2. noun The main verb of a command (1). See object (5), instrument.
comms
noun Communications. The (usually phone-based) connection between the player's PC and the host. There are many comms problems that can intrude on a player's enjoyment of the game, most notably carrier loss and line-noise. The player runs comms software, which communicates through an RS232 port with a modem; the modem is attached to a telephone, and this is linked across BT's super-flaky network through specially-modified static-generating lines to a comatose exchange out of which a battery of further "best by June 23rd, 1943" lines wend their circuitous way to the modems attached to the host. These are arranged with a special trip switch such that if for any reason one of them becomes unusable, so do the rest. NB: modems attached to BT's network will not work if they have no large green circle on them. Or, for that matter, if they do. See also client, server, lagged off.
CompuNet MUD
noun The incarnation of MUD1 on the CompuNet network in the UK, the first commercial MUA in the world. Although an identical version 3A to Essex MUD, CompuNet MUD was characterised by bad game management which led to poor morale, plodders as wizzes, permanent hacking and slaying, and general all-round chaos. It ran from 1984 until 1987, when CompuNet abandoned the DEC-10 they were using.
CompuServe MUD
noun What non-BL players call BL when they can't remember its name.
container
noun The class of objects which can hold other objects inside them.
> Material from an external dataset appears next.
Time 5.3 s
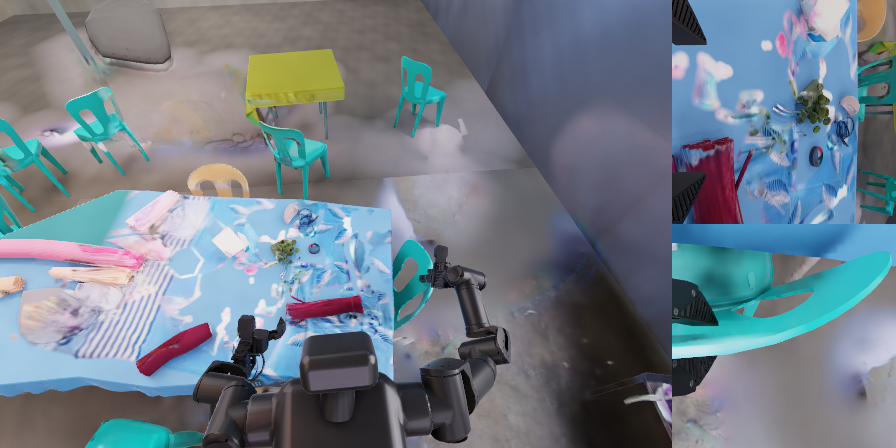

Although, in theory, mobiles, players and rooms are all containers, the term is used in normal conversation to mean portable containers like bags, sacks, boxes and such. Officially, these are 'endocontainers', whereas mobiles etc. are 'exocontainers'.
cramped
adjective Having too many players and too few rooms. See sparse (1).
creature
noun The class consisting of all players and mobiles, ie. objects which are capable of issuing commands. Normally, creature is only used in describing the parameters of commands, eg. "You can follow creatures, but only help players". Most players will say both player and mobile if they mean them together, although true addicts might say "<cre>".
creds
noun Contraction of 'credits'. See creddies.
creddies
noun Credits, the unit of payment in MUD version 4B, and still used to refer to the time units charged in 4E. The term is gradually falling into disuse as it becomes superseded by the more street-wise creds. See Y.
curse
1. verb1 The 'curse' command.
2. noun See POTM curse.
cycles
1. noun The theory that an incarnation of MUD will swing pendulum-like from a period of pleasant, peaceful play into a state of vengeful, vindictive violence and back. The cycle from peace through war back to peace is reckoned to be around a year. "If you don't like it, quit and come back in six months".
2. noun Units of machine CPU power. "I wish people wouldn't keep setting up all these blanks, it takes up too many cycles".